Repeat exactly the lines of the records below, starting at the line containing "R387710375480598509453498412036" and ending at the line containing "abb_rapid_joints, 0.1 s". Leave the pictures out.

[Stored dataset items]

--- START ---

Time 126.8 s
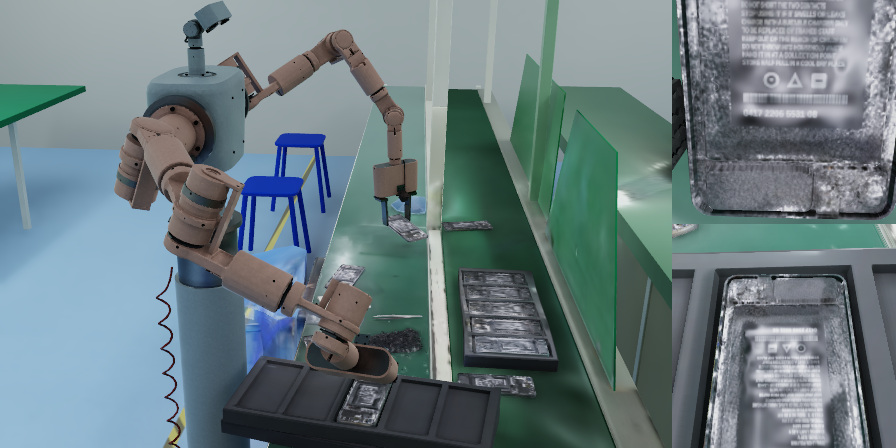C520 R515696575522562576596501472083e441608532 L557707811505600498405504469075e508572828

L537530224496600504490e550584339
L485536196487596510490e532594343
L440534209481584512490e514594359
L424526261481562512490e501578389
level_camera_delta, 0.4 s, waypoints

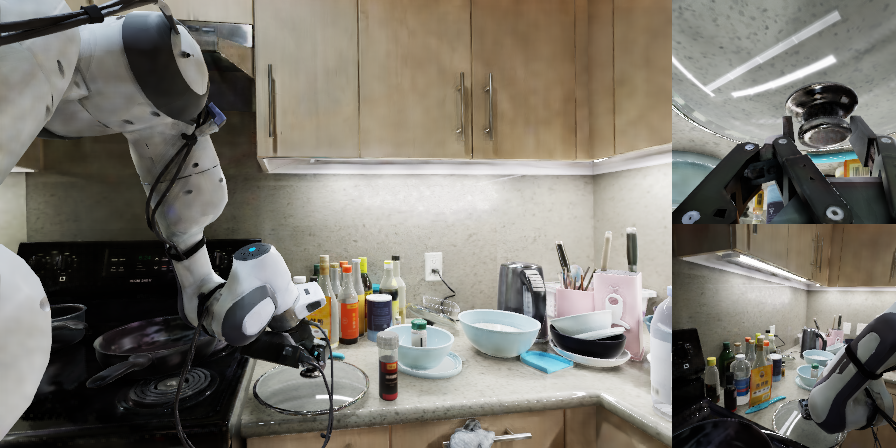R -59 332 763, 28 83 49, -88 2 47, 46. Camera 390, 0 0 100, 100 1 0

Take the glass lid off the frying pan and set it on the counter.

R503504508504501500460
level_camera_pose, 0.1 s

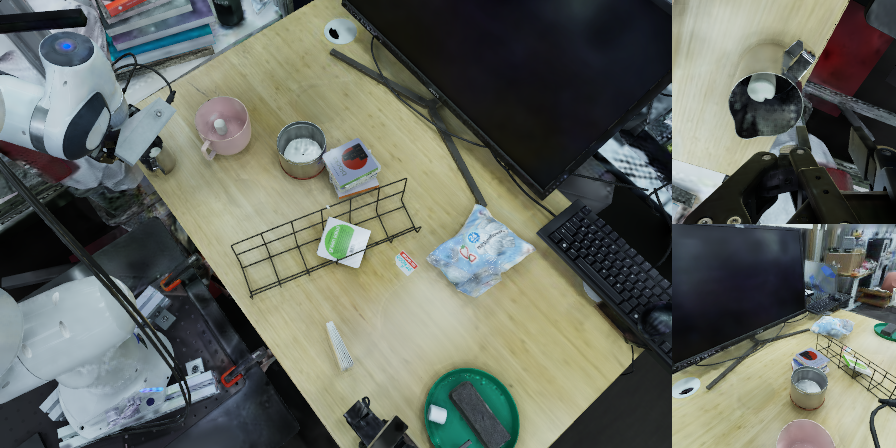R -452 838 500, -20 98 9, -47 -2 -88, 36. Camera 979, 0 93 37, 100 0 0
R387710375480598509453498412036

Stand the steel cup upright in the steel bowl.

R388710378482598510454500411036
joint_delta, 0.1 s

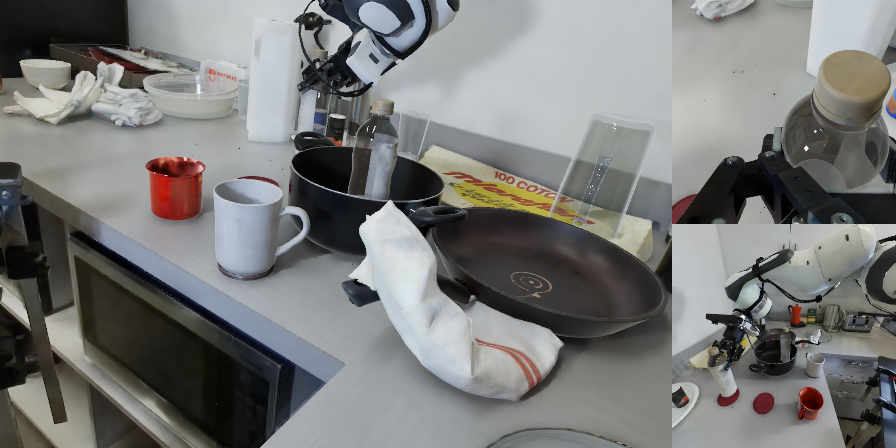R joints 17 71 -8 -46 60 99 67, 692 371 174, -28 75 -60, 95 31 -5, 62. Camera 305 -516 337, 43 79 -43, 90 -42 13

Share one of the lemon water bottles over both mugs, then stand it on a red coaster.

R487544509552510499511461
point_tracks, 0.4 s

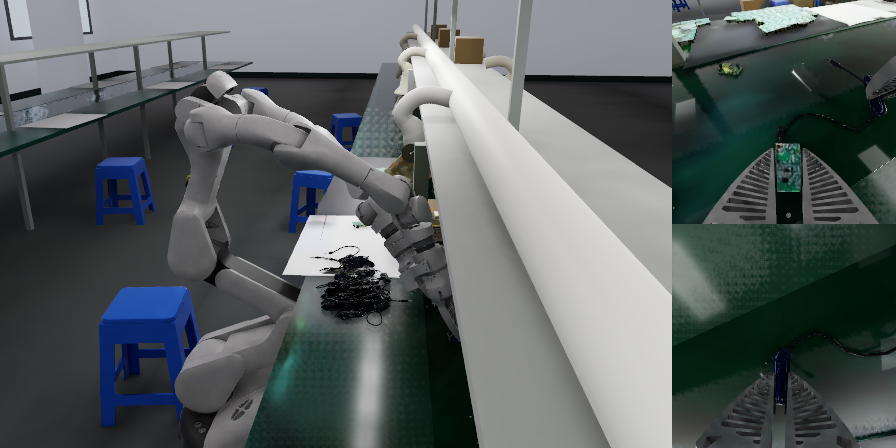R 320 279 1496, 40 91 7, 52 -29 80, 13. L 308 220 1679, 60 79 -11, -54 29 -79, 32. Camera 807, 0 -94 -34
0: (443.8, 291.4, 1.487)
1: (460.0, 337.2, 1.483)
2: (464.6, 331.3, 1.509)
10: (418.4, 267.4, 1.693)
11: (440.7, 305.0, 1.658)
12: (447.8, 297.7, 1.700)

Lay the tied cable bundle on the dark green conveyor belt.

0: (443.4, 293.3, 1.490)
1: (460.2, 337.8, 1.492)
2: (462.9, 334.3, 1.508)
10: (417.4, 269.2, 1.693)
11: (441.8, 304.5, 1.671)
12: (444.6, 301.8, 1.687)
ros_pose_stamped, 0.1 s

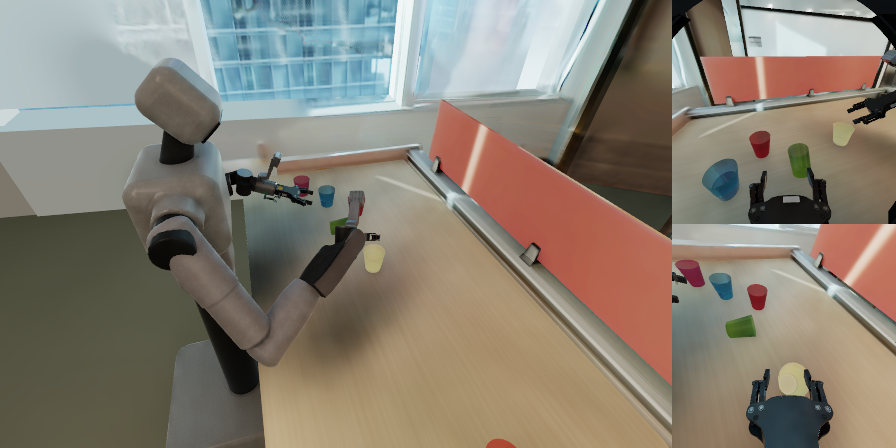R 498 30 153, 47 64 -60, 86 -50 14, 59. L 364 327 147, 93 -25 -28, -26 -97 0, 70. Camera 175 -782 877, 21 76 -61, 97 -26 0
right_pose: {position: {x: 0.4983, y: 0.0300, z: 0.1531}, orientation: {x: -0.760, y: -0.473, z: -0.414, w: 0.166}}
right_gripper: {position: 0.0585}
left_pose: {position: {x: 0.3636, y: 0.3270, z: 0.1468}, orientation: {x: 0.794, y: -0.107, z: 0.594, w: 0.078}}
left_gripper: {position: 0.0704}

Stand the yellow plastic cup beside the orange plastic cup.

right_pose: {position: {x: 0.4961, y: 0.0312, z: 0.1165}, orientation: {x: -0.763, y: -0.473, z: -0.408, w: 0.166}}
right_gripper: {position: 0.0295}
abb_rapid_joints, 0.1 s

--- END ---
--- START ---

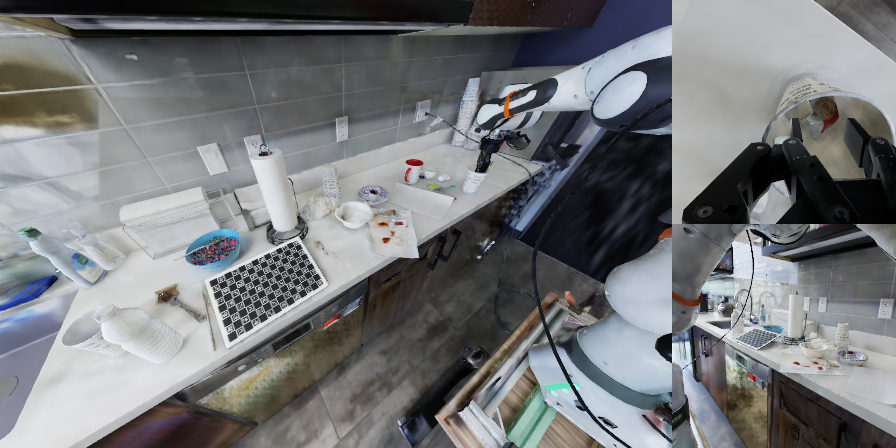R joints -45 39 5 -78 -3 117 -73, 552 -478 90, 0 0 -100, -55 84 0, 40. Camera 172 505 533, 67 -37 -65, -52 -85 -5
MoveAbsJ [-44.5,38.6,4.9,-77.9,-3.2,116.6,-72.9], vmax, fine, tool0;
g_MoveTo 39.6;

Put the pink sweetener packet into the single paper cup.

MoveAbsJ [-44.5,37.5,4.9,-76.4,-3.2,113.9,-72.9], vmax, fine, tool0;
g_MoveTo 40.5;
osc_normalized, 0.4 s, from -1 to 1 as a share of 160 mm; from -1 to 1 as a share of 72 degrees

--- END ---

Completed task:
R387710375480598509453498412036

Stand the steel cup upright in the steel bowl.

R388710378482598510454500411036
joint_delta, 0.1 s

R joints 17 71 -8 -46 60 99 67, 692 371 174, -28 75 -60, 95 31 -5, 62. Camera 305 -516 337, 43 79 -43, 90 -42 13

Share one of the lemon water bottles over both mugs, then stand it on a red coaster.

R487544509552510499511461
point_tracks, 0.4 s

R 320 279 1496, 40 91 7, 52 -29 80, 13. L 308 220 1679, 60 79 -11, -54 29 -79, 32. Camera 807, 0 -94 -34
0: (443.8, 291.4, 1.487)
1: (460.0, 337.2, 1.483)
2: (464.6, 331.3, 1.509)
10: (418.4, 267.4, 1.693)
11: (440.7, 305.0, 1.658)
12: (447.8, 297.7, 1.700)

Lay the tied cable bundle on the dark green conveyor belt.

0: (443.4, 293.3, 1.490)
1: (460.2, 337.8, 1.492)
2: (462.9, 334.3, 1.508)
10: (417.4, 269.2, 1.693)
11: (441.8, 304.5, 1.671)
12: (444.6, 301.8, 1.687)
ros_pose_stamped, 0.1 s

R 498 30 153, 47 64 -60, 86 -50 14, 59. L 364 327 147, 93 -25 -28, -26 -97 0, 70. Camera 175 -782 877, 21 76 -61, 97 -26 0
right_pose: {position: {x: 0.4983, y: 0.0300, z: 0.1531}, orientation: {x: -0.760, y: -0.473, z: -0.414, w: 0.166}}
right_gripper: {position: 0.0585}
left_pose: {position: {x: 0.3636, y: 0.3270, z: 0.1468}, orientation: {x: 0.794, y: -0.107, z: 0.594, w: 0.078}}
left_gripper: {position: 0.0704}

Stand the yellow plastic cup beside the orange plastic cup.

right_pose: {position: {x: 0.4961, y: 0.0312, z: 0.1165}, orientation: {x: -0.763, y: -0.473, z: -0.408, w: 0.166}}
right_gripper: {position: 0.0295}
abb_rapid_joints, 0.1 s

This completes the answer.